An example of a default Clustergram component without any extra properties.
library(dash)
library(dashCoreComponents)
library(dashHtmlComponents)
library(dashBio)
library(heatmaply)
library(data.table)
app <- Dash$new()
df = read.table("https://git.io/clustergram_mtcars.tsv",
skip = 4, sep ="\t", row.names = 1, header = TRUE)
# The following lines generate the options list for the dropdown we will be using.
all_options <- rownames(df)
options_list <- list()
for (x in 1:length(all_options)){
option = list("label" = all_options[x], "value" = all_options[x])
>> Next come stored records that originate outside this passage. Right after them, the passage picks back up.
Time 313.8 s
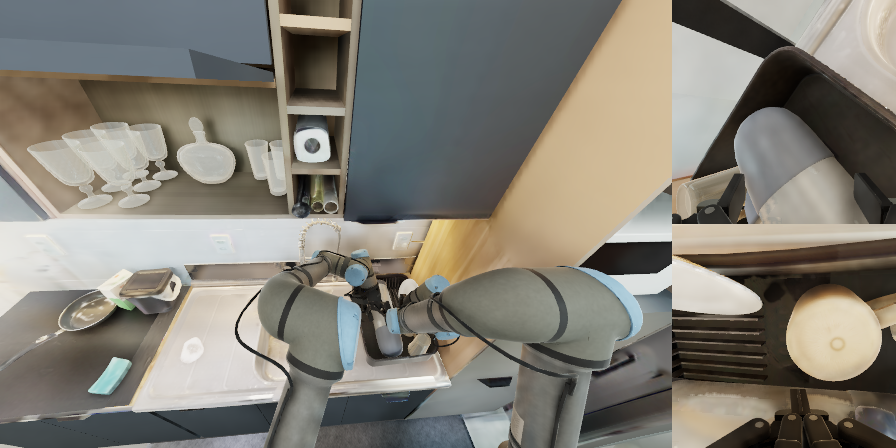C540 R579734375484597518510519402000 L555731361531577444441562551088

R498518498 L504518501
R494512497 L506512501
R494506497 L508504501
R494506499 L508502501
options_list[[x]] = option
}
app$layout(htmlDiv(list(
"Rows to display: ",
dccDropdown(
id = 'my-default-clustergram-rows-to-display',
options = options_list,
value = c("Mazda RX4", "Valiant"),
multi = TRUE
),
htmlDiv(id = "my-default-clustergram-output")
)))
app$callback(
output(id = "my-default-clustergram-output", property = "children"),
params = list(
input(id = 'my-default-clustergram-rows-to-display', property = "value")
),
update_clustergram <- function(value) {
if (length(value) < 2) {
return("Please select at least two rows to display.")
}
else {
df <- subset(df, rownames(df) %in% value)
return(
dccGraph(figure = heatmaply(df,
row_labels = list(row.names(data)),
hide_labels = list("row"),
column_labels = as.list(colnames(data)),
color_threshold = list(
"row" = 150,
"col" = 700
)
))
)
}
}
)
app$run_server()
Change the color scale by specifying values and colors.
library(dash)
library(dashCoreComponents)
library(dashHtmlComponents)
library(dashBio)
library(heatmaply)
library(data.table)
df = read.table("https://git.io/clustergram_mtcars.tsv",
skip = 4, sep =" ", row.names = 1, header = TRUE)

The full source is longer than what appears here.